Why would Ellwood be eyeing a deal? There might be succession issues at the private company. Ellwood is controlled by roughly 25 family members who could be seeking a liquidity event and it might be positioning itself to merge with Timken, said Bergner, adding that Ellwood CEO David Barensfeld is in his early 70s and hasn't publicly announced his successor. "If there was a succession plan in the Barensfeld family you might have expected that by now," he said.

Other potential buyers for TimkenSteel include big players Tenaris (TS) - Get ReportVallourec, U.S. Steel (X) - Get ReportNucor (NUE) - Get Report and Steel Dynamics (STLD) - Get Report, according to Bergner. 

An activist could try to raise pressure for TimkenSteel  to be sold to one of these larger buyers. Thomas Sandell of Sandell Asset Management recently held less than 1% of TMST shares, according to a Feb. 13 securities filing, but it's unclear if the fund would launch any campaign.

APB Financial Group analyst Kim Opiatowski said she doubted that TimkenSteel's board would let an activist drive a sale in the near future due to current low commodities prices. If Ellwood's intentions are to buy TimkenSteel, then today's low price environment is a good time for doing so, she said.

An investor interviewed questioned whether an activist could succeed in driving a deal, adding that strategic operating businesses would be the only ones interested.
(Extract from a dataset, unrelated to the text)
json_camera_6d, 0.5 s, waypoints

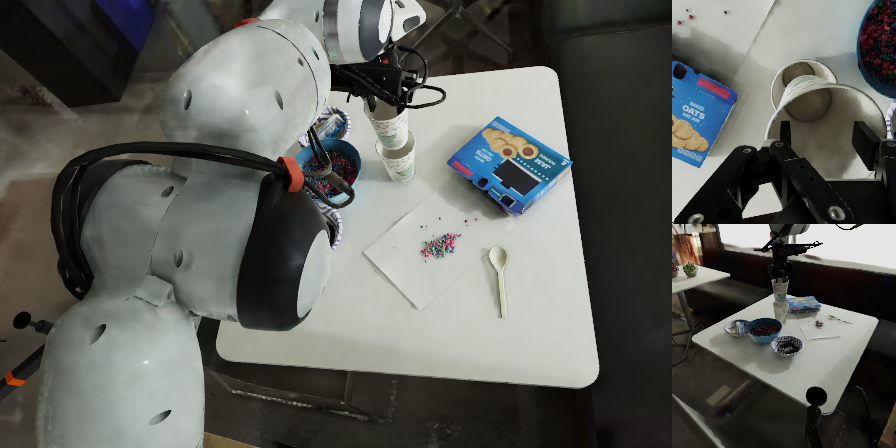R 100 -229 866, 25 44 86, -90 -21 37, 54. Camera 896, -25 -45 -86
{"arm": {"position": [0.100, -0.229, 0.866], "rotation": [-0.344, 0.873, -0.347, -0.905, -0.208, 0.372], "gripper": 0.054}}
Private equity firms, this source said, would be unlikely to obtain financing for a deal in light of a Jefferies report citing low EBITDA expectations for the next three quarters.
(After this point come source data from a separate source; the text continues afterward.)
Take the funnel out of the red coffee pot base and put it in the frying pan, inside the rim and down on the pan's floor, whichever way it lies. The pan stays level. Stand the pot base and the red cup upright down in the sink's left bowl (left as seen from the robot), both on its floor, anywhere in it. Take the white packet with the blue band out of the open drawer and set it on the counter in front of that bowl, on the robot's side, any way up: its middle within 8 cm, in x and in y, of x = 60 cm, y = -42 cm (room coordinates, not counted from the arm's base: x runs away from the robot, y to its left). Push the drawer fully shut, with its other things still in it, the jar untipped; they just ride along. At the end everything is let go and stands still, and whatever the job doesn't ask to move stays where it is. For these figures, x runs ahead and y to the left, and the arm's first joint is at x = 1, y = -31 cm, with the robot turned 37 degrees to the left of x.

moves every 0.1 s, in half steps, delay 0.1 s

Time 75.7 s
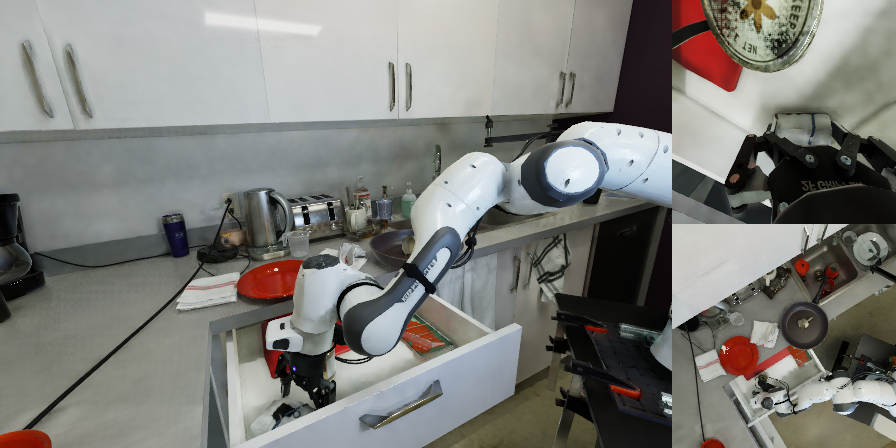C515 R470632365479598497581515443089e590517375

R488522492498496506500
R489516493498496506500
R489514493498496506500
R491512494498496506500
Any activist attempting a proxy contest to drive a deal might run into technical difficulties: TimkenSteel has staggered director elections, which means an insurgent couldn't take over the board in one fell swoop. Shareholders seeking to call a special meeting, which can expedite a proxy fight, need to have 50% of the outstanding shares, a very high hurdle.

TimkenSteel and Ellwood would represent a formidable force if they teamed up to block an activist campaign. In a director election, the combined 8.55% Ellwood stake and 10.5% Timken family stake would represent a major barrier for an activist seeking the selection of dissident directors.

Ellwood did not return calls but its regulatory filings state that the firm accumulated the shares based on the belief that they were undervalued and represented an attractive investment opportunity.

TimkenSteel said it was not looking to be acquired and declined to comment on the Ellwood investment beyond acknowledging its "long and valued relationship" with the other firm.